C’è ancora una struttura mafiosa come quella di prima o è cambiata?
È cambiata la strategia ma la logica di Cosa nostra è sempre la stessa. Non so se hanno ricostituito la commissione, pare di no, ma di indagini non mi occupo più da tempo. Però evidentemente c’è un accordo tra le famiglie perché non ci siano omicidi: si vede subito se non c’è accordo, perché in questo caso si ammazzano. La mafia esiste ancora, non ci illudiamo. Verrà il giorno in cui questo fenomeno come tutti i fenomeni umani finirà. Mi piacerebbe molto esserci.
Messina Denaro parlerà, collaborerà con gli investigatori?
Ne avrebbe di cose da dire. Spero di sbagliarmi, ma penso che non collaborerà. La ragione sono l’enorme quantità di soldi e di attività di cui dispone. Si parla di miliardi di euro. Se collaborasse dovrebbe anche parlare degli affari suoi. Spero che la mia previsione sia sbagliata, ma secondo me non ha nessuno interesse a parlare.
L’arresto non cancella quello che c’è stato ma rimane la soddisfazione di vedere realizzato uno degli obiettivi che era di Falcone e Borsellino. Come si sente a questo proposito?

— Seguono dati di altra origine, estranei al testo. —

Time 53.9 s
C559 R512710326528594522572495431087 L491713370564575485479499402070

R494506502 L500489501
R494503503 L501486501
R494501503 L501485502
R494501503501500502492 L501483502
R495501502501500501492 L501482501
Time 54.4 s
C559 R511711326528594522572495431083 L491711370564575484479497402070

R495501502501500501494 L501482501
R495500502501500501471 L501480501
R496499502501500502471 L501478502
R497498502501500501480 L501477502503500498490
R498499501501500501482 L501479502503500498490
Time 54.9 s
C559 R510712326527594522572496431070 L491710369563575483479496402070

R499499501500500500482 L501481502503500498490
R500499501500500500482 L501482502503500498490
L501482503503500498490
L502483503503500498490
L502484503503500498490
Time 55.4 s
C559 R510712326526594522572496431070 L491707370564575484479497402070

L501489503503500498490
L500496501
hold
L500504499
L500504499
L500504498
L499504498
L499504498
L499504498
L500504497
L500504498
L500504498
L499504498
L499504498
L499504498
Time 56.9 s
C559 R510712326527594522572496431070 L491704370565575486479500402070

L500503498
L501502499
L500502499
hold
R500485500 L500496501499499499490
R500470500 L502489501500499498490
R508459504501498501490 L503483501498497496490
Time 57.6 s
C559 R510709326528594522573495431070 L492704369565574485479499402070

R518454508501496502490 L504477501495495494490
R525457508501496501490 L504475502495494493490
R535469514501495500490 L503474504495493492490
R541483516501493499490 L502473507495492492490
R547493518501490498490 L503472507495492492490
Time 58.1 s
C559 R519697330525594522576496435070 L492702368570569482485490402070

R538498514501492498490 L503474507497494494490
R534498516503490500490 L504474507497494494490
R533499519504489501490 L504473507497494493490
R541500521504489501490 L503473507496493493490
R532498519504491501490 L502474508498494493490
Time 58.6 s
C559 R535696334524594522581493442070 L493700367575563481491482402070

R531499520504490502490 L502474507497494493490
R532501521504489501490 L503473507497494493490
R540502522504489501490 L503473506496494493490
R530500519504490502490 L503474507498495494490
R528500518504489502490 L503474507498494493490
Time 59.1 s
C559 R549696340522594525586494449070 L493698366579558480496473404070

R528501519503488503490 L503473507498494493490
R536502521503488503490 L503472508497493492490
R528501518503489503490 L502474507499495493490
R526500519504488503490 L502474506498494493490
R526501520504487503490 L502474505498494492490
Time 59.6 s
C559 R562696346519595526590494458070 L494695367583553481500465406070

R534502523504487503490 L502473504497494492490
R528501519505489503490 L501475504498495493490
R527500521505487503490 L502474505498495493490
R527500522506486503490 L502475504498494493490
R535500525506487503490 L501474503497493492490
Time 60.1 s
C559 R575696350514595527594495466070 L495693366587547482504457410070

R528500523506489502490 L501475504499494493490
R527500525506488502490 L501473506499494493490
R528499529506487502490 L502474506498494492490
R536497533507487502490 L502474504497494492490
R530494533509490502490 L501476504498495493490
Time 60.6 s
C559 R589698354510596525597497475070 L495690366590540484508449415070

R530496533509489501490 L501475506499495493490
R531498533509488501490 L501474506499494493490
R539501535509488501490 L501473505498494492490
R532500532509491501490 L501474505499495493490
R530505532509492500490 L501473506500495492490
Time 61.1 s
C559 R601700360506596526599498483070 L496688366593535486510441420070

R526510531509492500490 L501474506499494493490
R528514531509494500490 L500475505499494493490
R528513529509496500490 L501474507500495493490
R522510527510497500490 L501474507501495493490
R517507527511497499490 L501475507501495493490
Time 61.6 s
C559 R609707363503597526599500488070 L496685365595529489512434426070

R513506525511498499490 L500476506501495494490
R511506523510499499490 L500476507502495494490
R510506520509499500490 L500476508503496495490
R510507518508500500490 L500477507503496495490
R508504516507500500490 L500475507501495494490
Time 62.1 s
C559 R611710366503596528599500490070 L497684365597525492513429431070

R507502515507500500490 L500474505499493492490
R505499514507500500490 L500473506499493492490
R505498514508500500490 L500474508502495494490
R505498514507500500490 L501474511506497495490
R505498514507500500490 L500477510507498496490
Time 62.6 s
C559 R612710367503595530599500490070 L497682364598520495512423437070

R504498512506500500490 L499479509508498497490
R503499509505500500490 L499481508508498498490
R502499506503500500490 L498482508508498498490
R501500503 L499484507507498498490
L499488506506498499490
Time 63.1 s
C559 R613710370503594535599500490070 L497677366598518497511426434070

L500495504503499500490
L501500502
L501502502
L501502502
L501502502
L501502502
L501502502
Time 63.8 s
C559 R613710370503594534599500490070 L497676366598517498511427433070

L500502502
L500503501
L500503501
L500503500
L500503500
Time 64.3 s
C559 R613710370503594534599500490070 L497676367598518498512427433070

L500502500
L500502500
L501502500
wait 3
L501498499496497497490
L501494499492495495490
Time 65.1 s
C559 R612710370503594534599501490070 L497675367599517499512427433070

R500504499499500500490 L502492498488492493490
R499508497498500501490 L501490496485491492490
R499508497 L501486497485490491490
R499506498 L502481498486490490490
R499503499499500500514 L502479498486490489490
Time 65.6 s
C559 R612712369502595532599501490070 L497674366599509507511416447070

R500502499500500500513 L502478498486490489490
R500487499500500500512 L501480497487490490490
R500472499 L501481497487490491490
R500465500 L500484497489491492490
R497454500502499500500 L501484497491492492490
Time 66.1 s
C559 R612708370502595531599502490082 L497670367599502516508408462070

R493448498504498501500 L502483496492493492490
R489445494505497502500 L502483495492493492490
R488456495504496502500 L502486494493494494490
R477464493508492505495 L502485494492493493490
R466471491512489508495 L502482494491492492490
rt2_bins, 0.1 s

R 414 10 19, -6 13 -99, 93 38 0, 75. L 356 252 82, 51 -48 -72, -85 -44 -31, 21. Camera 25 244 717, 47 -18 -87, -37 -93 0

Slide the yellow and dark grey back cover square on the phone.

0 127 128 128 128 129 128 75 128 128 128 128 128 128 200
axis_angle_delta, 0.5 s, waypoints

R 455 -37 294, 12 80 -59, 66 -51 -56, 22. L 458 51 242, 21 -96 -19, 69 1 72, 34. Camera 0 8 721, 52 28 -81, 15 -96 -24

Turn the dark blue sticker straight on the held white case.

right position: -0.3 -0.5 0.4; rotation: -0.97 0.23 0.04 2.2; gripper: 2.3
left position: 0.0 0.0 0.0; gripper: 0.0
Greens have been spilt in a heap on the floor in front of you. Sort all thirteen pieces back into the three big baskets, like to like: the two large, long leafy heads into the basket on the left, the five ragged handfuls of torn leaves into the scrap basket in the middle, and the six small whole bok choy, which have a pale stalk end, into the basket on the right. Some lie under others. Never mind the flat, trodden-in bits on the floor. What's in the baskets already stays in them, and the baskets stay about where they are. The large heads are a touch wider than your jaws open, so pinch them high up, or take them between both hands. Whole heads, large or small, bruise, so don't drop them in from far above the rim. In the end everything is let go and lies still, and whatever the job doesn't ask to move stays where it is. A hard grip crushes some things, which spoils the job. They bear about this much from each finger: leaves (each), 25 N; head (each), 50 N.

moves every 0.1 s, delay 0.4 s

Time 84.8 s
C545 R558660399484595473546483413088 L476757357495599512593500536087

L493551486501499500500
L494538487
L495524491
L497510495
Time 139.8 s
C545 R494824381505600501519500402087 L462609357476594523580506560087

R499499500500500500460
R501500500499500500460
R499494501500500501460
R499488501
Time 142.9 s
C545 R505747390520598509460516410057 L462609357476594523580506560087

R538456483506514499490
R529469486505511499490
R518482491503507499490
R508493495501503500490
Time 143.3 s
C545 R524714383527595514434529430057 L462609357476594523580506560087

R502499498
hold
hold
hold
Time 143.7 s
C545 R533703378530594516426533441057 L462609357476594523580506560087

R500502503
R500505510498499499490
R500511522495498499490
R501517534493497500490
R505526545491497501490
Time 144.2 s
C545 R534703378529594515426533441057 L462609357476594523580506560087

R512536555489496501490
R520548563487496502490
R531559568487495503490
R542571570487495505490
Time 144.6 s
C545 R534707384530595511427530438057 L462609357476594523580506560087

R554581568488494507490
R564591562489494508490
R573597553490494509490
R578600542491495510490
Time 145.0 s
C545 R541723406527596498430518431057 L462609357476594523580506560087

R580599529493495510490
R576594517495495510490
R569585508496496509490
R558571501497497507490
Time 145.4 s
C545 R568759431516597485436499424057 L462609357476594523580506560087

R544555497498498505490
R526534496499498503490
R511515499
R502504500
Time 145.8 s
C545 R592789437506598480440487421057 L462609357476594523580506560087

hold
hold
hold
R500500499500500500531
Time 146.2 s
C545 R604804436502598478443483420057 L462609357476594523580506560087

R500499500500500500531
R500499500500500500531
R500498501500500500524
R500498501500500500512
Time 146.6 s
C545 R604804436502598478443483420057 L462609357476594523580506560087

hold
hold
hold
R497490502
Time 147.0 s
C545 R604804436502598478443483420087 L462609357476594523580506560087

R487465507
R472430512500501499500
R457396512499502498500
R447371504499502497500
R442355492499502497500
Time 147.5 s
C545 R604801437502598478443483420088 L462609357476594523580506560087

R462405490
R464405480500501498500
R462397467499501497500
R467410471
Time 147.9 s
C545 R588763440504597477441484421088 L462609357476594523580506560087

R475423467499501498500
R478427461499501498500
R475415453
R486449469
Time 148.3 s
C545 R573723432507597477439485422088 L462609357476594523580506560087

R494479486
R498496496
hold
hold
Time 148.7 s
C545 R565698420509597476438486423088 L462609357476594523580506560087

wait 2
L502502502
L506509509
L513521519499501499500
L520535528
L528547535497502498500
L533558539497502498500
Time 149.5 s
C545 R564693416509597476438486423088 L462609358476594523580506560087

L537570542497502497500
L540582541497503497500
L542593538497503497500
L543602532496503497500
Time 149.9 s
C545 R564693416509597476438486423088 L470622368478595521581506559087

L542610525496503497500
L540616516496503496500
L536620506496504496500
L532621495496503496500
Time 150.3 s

Dopo l’entusiasmo per la notizia il mio pensiero è andato subito a loro, con grande tenerezza e anche un po’ di rabbia. Non riesco, dopo tanti anni, a metabolizzare il grande dolore che è stata per me la loro morte. Il nostro era diventato un legame personale fortissimo. Borsellino nell’86 era andato a fare il procuratore della Repubblica di Marsala, siamo stati insieme meno, ma con Falcone abbiamo praticamente convissuto per dieci anni, anche le poche vacanze le facevamo assieme. Io sono figlio unico, ma se devo immaginare il sentimento per un fratello io immagino Giovanni Falcone e devo dire che era reciproco, perché lui si definiva il mio fratello maggiore.